You’ve probably had a few bad days at the office. Maybe you find some of your work boring. Your boss might have yelled at you for no reason. You may find yourself wishing weekends were longer. A lot of us feel this way sometimes. But when do you know when enough is enough? How do you know if it’s time to quit your job?

Quitting a job is never easy, especially since it’s so hard to find a new one. The Philippines has the highest Asean unemployment rate at 7.3 percent, and it’s not a number you want to add to. According to career experts, you shouldn’t quit unless you have a new job lined up. But if you notice more and more of these signs in your work life, it’s time to open up JobStreet or LinkedIn and search for a new position:

  1. You’re miserable. We’re not saying you should be 100% happy about your job all the time, but if you wake up in the morning and dread going to work more often than not, start looking for employment opportunities elsewhere. “Hating your job can lead to stress that affects family relationships, your health, and your entire outlook,” says Susan Heathfield, the guide to human resources for About.com. “Wallowing in negative feelings every day will eventually kill you.”

  2. You don’t fit in. It always takes some time to adjust to a new job in a new company. But if a year has passed and you still don’t feel like you fit in with your bosses and co-workers, it might be time to leave. It’s more than not being able to make friends at work: the danger lies in not being able to find a superior that can mentor you and help you grow.

  3. Your health is suffering. No job is worth your health. Job stress can contribute to heart disease and depression. “Chronic job strain can put both your physical and emotional health at risk,” says Paul J. Rosch, MD, the president of the American Institute of Stress. Work-related stress can negatively affect your mental and physical health. Take special note of chronic back pain, headaches or intestinal issues that you develop while on the job — your body might be telling you to quit.

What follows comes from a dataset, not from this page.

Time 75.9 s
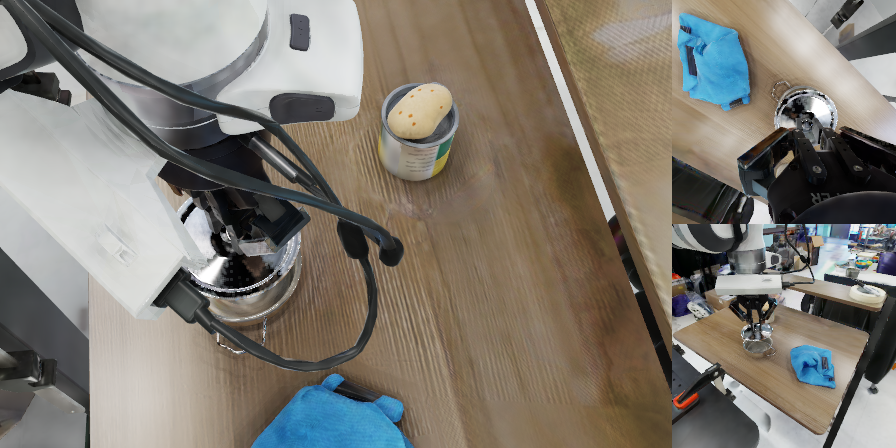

  4. Low pay. We’d all like jobs that pay six figures a month, but unfortunately, that’s just not the case. Nevertheless, you should be getting the pay that you deserve. If you think you’re underpaid, do some research on your market value and negotiate a raise with your current job while also looking for another position with a higher offer. If the economy and business are both doing well and you’ve been exceeding your targets but you don’t see any raises at your current company in sight, look for a company that will value you more.

  5. You’re bored. A lot of us do the same job day in day out, but if you’re so bored by your job that it’s affecting the quality of your work, maybe it’s time to think about changing jobs. When you’ve outgrown your position and you’re stagnating in your company, ask for a change of position or look for better employment opportunities — otherwise, you’re limiting your own potential.

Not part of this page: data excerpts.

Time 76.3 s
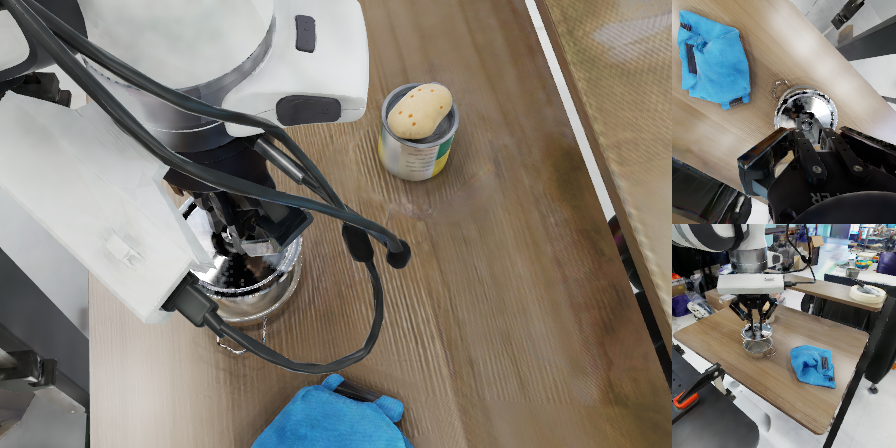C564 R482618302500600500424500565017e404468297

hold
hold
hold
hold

  6. Your boss is terrible. If your boss is verbally abusive, incompetent, demanding — basically, the boss from hell — and you can’t take it any more, it’s time to get a new gig. However, before you quit altogether, see if you can repair your relationship with your boss first. Communicate with him or her the ways that you feel they’re mistreating you, and they might take your advice on board and improve their behaviour in the future. This won’t always work, though; judge for yourself whether you can still salvage the relationship, or if you should just jump ship. Either way, make sure you’re on good professional terms, even when you leave: if you burn your bridges, your future employers will see it as a red flag.

  7. Your skills are going unused. You might be overqualified for your position, meaning you have a lot of skills that the company doesn’t tap, and you start to feel restless. If you can’t get a promotion at your current company that will better make use of your skills, start researching for a position at another company where you can perform to your potential.

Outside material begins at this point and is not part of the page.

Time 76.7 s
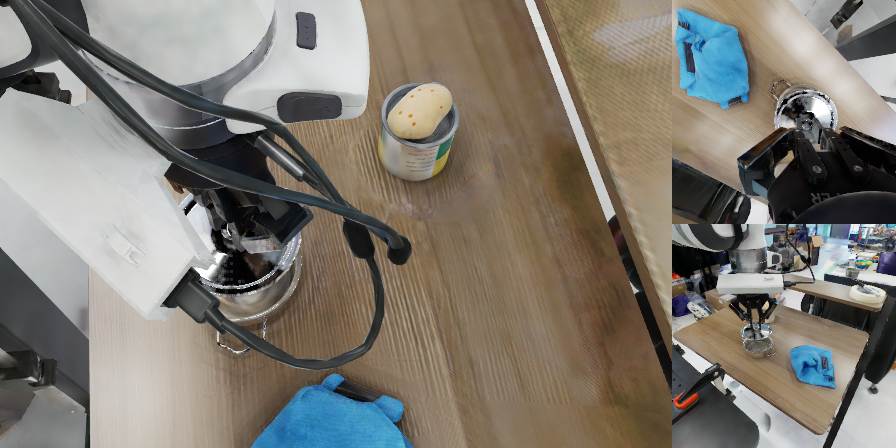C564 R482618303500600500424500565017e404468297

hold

  8. Your company has no future. If you don’t know where your company is going to be a year from now, you should get out while you can. Your company might be downsizing frantically, or losing a lot of money, or the whole industry might be sinking. If you notice the warning signs, start looking for a new position at more stable company.

  9. No work/life balance. Have you heard of the American CEO who quit his $100 million dollar a year job when his daughter gave him a list of milestones he’d missed because he was working, like her first day of school and her first soccer game? Work/life balance is a real concern for everyone. If you’ve been spending less and less time with your family because you’re spending 90 hours a week at work, you should look for employment that will let you have a better work/life balance.

  10. Your workplace is abusive, or there are illegal actions happening. If you notice or experience any harassment, violations of ethics, or anything that makes you uncomfortable, start looking for other jobs even as you address these issues with your current company.

  11. A better offer comes along. This is probably the best reason to quit your job. If you get a job offer that pays better, has more reasonable hours, is more stable, lets you have a good work/life balance, or basically addresses issues you may have with your current job, you should quit and take the offer.

Ideally, before you scream ‘I QUIT!’ and storm out the door in a blaze of glory (but like we said in #6, don’t do that), you’ve already lined up a new job. But before things get to that point, make sure that you’ve tried to solve all the issues above internally at your company, even as you still work there.

Every job has its rough patches. You might have to go through difficult times. But if you’ve experienced more bad than good, it might be time to start looking around for better options.